Und das Eis? Zum Test nehme ich mein Lieblingseis – das Spaghettieis. Es wurde 1967 erfunden von einem Dario Fontanella und hat seitdem einen Siegeszug ohnegleichen gefeiert. Über Schlagsahne wird Vanilleeis durch eine Spätzlepresse gepresst und mit Erdbeersauce und geraspelter weißer Schokolade garniert. Eine ebenso einfache wie geniale Idee. Die Qualität jeder Küche kann man, finde ich, zuerst immer an den ganz einfachen Dingen testen. Vanilleeis und Sahne mit Erdbeersauce, das sind solche Essentials. Und: Die Lobeshymnen stimmen tatsächlich.
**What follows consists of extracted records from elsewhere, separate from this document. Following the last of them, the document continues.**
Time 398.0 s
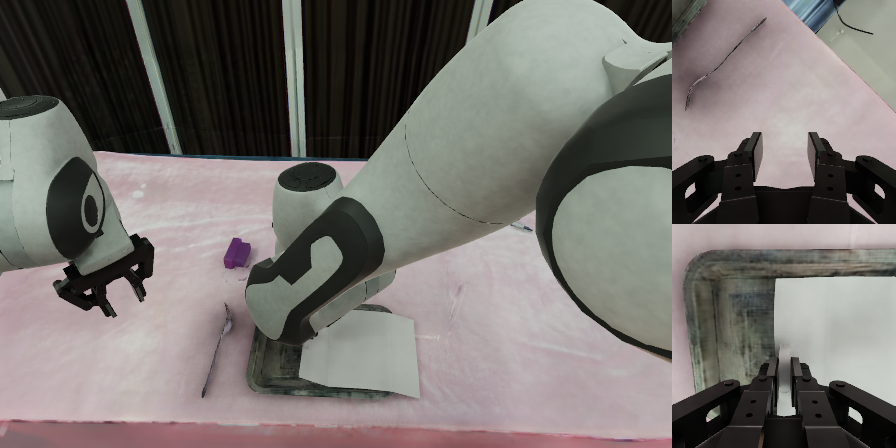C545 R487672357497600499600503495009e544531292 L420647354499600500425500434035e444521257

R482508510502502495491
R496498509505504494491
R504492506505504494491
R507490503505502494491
Dieses Eis ist einfach klasse. Ein zarter Schmelz, angenehm sahnig und trotzdem nicht zu schwer. Nuancierte Vanille- und Erdbeeraromen, guter, reiner Sahnegeschmack – und vor allem ist es nicht zu süß. Während wir unsere Sorten still genießen – Kaffeeeis und Schokolade bei meinen Lieben – seufzt eine ältere Dame verzückt, nachdem sie den ersten Löffel ihres Gefrorenen zu sich genommen hat: „Himmlisch. Der Tipp war wirklich gut.“ Wer es also noch nicht den Weg in den Westen der Lessingstadt geschafft, der sollte das unbedingt tun. Denn es gibt sie noch, die Dolci.